L’écrivain et scénariste de la télésérie Cover Girl – un temps fort de l’histoire culturelle récente, c’est bien connu – appartient décidément à une classe à part, à laquelle nous, insipides «papoteurs», ne pouvons rien comprendre. Mais puisqu’il inspire la pitié plus que la colère, souhaitons-lui de rencontrer là-haut, dans les hautes sphères de la pensée, des commentateurs assez doués pour goûter le fin miel de son génie.
Bruits du monde
Le Festival international de la littérature (FIL) s’est ouvert le vendredi 21 par Les bruits du monde, un spectacle mots et musique sous la direction de Laure Morali et Rodney Saint-Éloi, inspiré du livre-CD du même titre paru quelques jours plus tôt aux éditions Mémoire d’encrier.
J’occupais un petit coin de la scène ce soir-là, aux côtés de José Acquelin, Joséphine Bacon, Franz Benjamin, Jean Désy, Natasha Kanapé Fontaine, Dany Laferrière, Michel Vézina, Florent Vollant, Réjean Bouchard, Andrée Levesque Sioui et d’autres, dans ce qui est rapidement devenu la parfaite illustration de ce que permet le FIL: des rencontres singulières, un peu risquées, comme tout ce qui a de l’intérêt, mais souvent inoubliables de chaleur et de complicité.
Le Festival se poursuit jusqu’au 29 septembre.
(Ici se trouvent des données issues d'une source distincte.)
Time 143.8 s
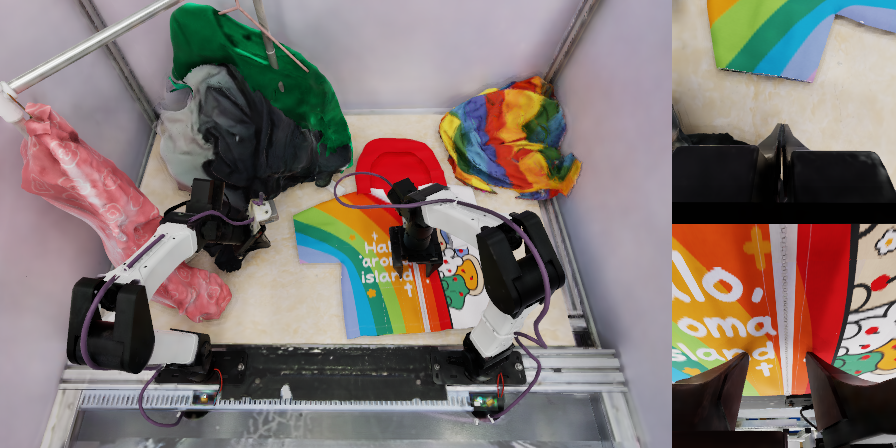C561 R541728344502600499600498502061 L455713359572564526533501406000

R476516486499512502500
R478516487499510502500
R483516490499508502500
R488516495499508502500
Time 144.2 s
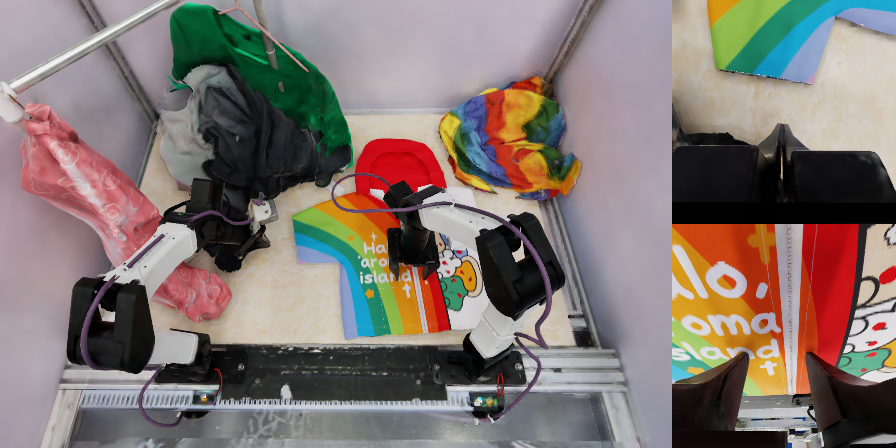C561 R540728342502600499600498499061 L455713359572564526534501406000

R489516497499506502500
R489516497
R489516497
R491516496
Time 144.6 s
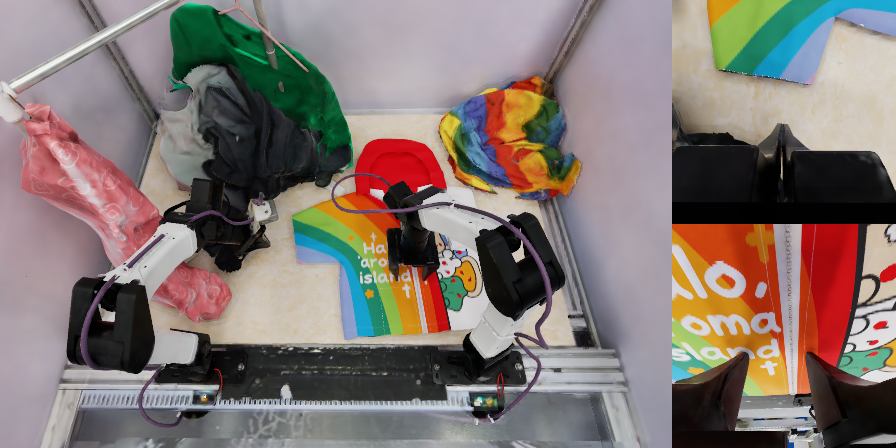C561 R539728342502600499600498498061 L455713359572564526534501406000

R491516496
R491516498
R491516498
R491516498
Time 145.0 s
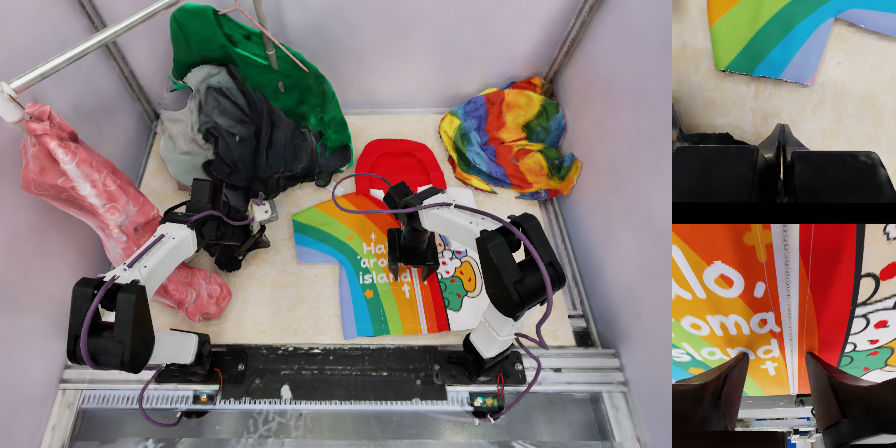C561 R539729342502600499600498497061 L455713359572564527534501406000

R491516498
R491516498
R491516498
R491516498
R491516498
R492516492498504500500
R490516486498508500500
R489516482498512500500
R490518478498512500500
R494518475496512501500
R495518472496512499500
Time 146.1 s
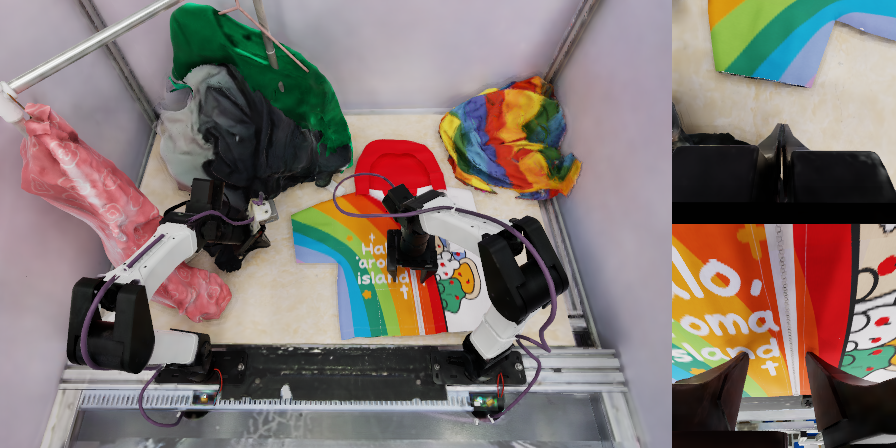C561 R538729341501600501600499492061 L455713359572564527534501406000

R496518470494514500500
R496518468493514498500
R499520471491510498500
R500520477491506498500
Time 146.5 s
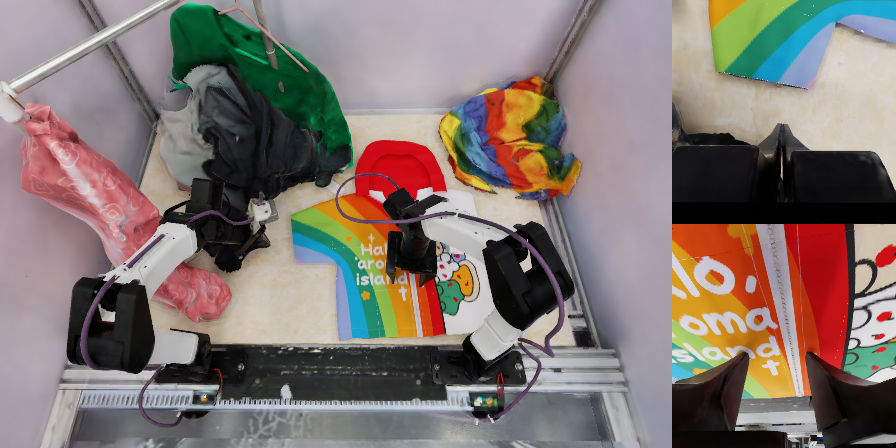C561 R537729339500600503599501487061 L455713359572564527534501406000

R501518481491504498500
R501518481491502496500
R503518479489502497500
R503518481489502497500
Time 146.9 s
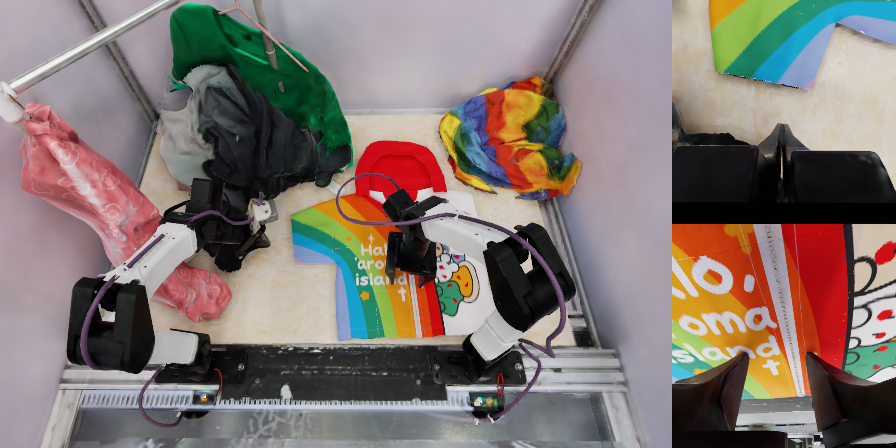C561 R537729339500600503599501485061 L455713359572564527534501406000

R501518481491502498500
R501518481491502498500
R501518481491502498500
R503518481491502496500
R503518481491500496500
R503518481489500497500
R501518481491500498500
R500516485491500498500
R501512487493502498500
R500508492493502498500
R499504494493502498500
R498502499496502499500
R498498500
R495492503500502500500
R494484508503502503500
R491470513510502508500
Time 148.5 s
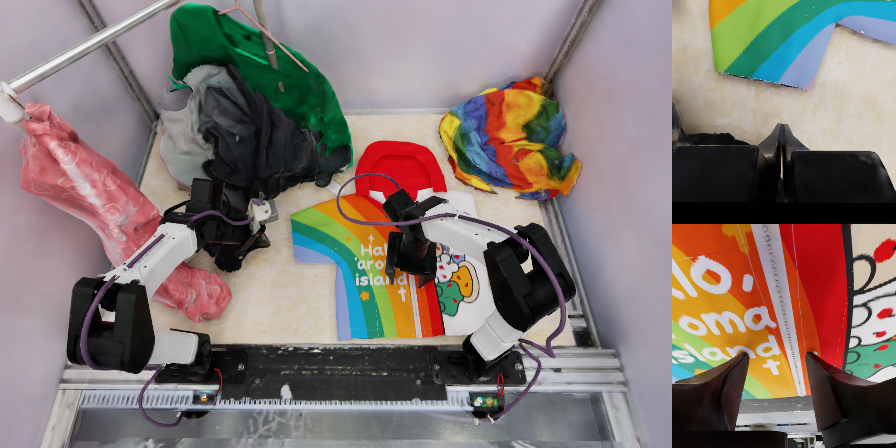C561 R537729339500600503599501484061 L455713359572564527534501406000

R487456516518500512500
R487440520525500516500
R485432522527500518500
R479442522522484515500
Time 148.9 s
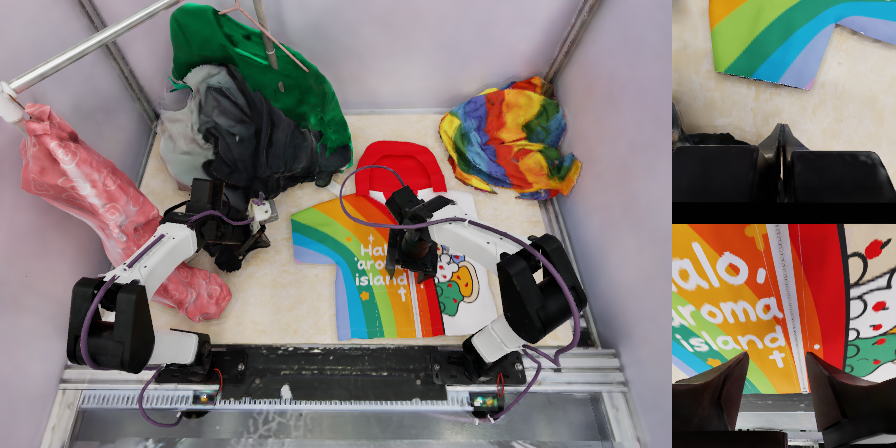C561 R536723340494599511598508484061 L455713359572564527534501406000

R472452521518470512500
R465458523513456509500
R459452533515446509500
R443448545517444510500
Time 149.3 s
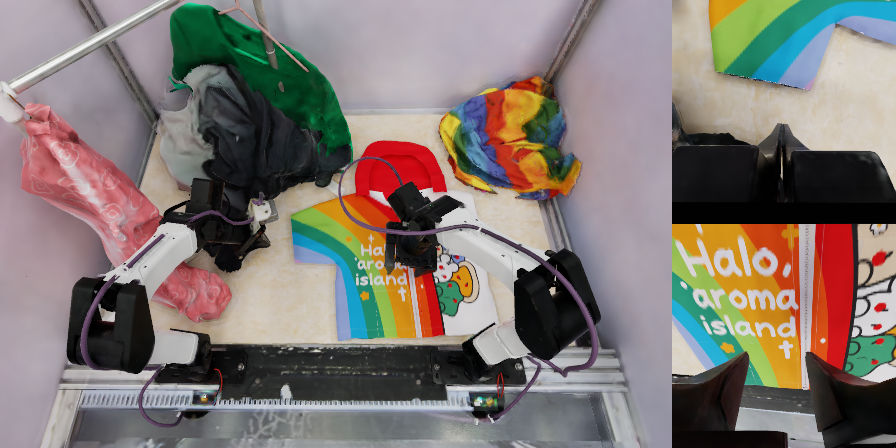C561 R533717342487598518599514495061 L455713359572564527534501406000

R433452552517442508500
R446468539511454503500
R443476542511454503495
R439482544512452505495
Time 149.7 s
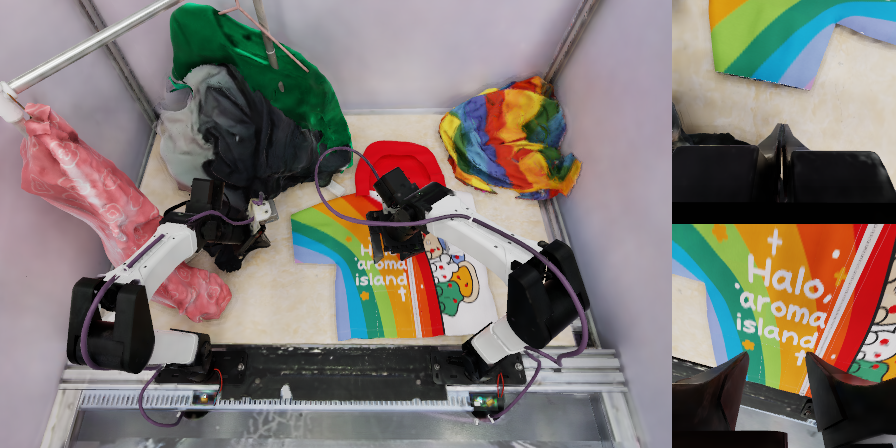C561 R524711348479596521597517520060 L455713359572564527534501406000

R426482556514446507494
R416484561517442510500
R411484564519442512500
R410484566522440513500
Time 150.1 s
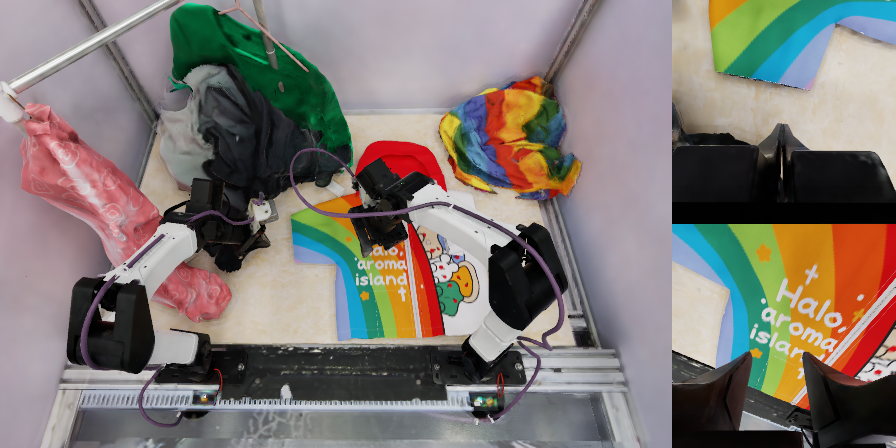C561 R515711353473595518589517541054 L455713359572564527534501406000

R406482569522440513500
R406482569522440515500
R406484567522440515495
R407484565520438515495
À voir entre autres: les toutes nouvelles «chambres littéraires» installées sur le Parterre du Quartier des spectacles. Cinq petites constructions ouvertes, où la littérature s’écrit, se slame, se débat, se propage.
C’est Tahar Ben Jelloun qui aimerait, lui qui écrivait: «Une bibliothèque est une chambre d’amis.»